Buffett still lives on Farnam Street in the same big, gray house he
purchased 40 years ago for $31,500. He drives his own car, does his
own taxes.
The Buffett Foundation, which he set up in the mid-1960s, helps
family-planning clinics.
His most notable purchases include the Washington Post, GEICO,
Coca-Cola, Gillette, American Express, and General Re. He
prefers buying companies outright to buying partial shares, and
he now owns a well-diversified portfolio of companies. (See Appendix
2.)
In the early 1990s, perhaps mistakenly, Buffett and Munger got involved
in the Salomon scandal over its hogging of Treasury bonds,
and Buffett took over as chairman. He tried to curtail the greediness
of Salomon bond traders, and certainly managed to rescue the company
from bankruptcy, but in retrospect it seems to have been a nowin
situation—a dragon that Buffett might have been better off
avoiding rather than trying to slay.
His annual reports are reader friendly, literate, learned, and sometimes
funny (although he mistakenly believes that St. Augustine’s
plea, “Give me chastity, but not now,” is apocryphal).

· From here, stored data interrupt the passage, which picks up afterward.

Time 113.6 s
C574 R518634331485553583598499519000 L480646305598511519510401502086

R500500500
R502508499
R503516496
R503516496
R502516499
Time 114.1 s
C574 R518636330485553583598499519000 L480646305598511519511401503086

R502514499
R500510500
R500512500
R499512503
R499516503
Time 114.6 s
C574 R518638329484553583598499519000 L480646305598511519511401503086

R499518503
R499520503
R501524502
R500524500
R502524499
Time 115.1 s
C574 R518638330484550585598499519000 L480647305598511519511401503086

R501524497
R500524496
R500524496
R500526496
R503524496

Berkshire does things differently. Both Buffett and Munger receive
only $100,000 a year in salaries. The shares were split into A and B
varieties in 1996 only to fend off sharpies, who were about to sell
small units of Berkshire for less than the $48,000 a share it was then
selling for. (Buffett never split the stock, despite its lofty price, because
he believes that low prices lead to a high turnover, attract investors
who are short-term oriented, and cause stock prices to
diverge from their intrinsic value.)
The fun-filled annual meetings, Woodstock for Capitalists, lure
thousands of contented shareholders, and every year more and more
people flock there to enjoy the Warren and Charlie Show. Celebrities
turn up, too, including Michael Eisner of Disney.
Apparently the man designated to succeed Buffett when he leaves
is Louis Simpson, GEICO’s chairman. (See Chapter 23.)

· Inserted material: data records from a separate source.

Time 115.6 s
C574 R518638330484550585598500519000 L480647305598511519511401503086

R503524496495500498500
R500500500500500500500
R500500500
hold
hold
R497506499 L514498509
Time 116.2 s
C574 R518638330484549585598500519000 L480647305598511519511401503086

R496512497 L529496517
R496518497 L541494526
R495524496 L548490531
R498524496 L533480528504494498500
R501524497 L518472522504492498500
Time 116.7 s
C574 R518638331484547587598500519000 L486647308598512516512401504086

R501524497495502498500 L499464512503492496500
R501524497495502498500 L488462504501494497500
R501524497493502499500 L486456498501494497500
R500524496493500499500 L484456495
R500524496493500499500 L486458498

In 2001 Buffett went on what was, for him, a buying spree, purchasing
shares of such companies as H&R Block, GPU, and Johns
Manville, the company riddled with asbestos problems. He joined
with other very wealthy people in publicly opposing legislation to
eliminate the estate tax, arguing that it is simply unfair for one child
to be born with far more financial resources than another. And he
began issuing warnings that the stock market was overvalued. He is
only 70 years old as of this writing, and one can confidently expect
that he will be entertaining and enlightening us many more times
during this decade, and yes, even getting his picture in the papers.